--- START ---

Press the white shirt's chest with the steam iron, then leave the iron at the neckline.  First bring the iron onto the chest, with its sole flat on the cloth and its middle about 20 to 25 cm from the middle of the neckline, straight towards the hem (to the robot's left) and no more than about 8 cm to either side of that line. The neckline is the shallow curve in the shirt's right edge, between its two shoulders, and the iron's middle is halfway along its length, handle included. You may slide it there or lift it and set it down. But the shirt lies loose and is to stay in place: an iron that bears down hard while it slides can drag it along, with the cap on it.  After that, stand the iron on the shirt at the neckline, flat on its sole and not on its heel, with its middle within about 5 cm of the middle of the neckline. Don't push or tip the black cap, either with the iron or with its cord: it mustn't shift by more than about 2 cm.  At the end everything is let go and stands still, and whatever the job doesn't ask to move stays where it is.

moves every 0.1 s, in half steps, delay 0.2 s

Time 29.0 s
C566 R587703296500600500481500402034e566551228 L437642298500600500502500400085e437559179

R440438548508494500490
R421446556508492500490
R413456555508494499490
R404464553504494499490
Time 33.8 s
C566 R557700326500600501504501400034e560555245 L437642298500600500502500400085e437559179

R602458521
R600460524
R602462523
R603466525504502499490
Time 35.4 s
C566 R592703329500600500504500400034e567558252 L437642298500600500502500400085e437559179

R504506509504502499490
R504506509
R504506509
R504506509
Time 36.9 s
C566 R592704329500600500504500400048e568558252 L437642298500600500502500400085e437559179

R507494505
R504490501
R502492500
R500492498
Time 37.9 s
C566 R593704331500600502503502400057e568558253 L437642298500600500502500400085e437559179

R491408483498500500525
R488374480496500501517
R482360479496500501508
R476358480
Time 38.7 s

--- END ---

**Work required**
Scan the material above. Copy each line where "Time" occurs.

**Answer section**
Time 29.0 s
Time 33.8 s
Time 35.4 s
Time 36.9 s
Time 37.9 s
Time 38.7 s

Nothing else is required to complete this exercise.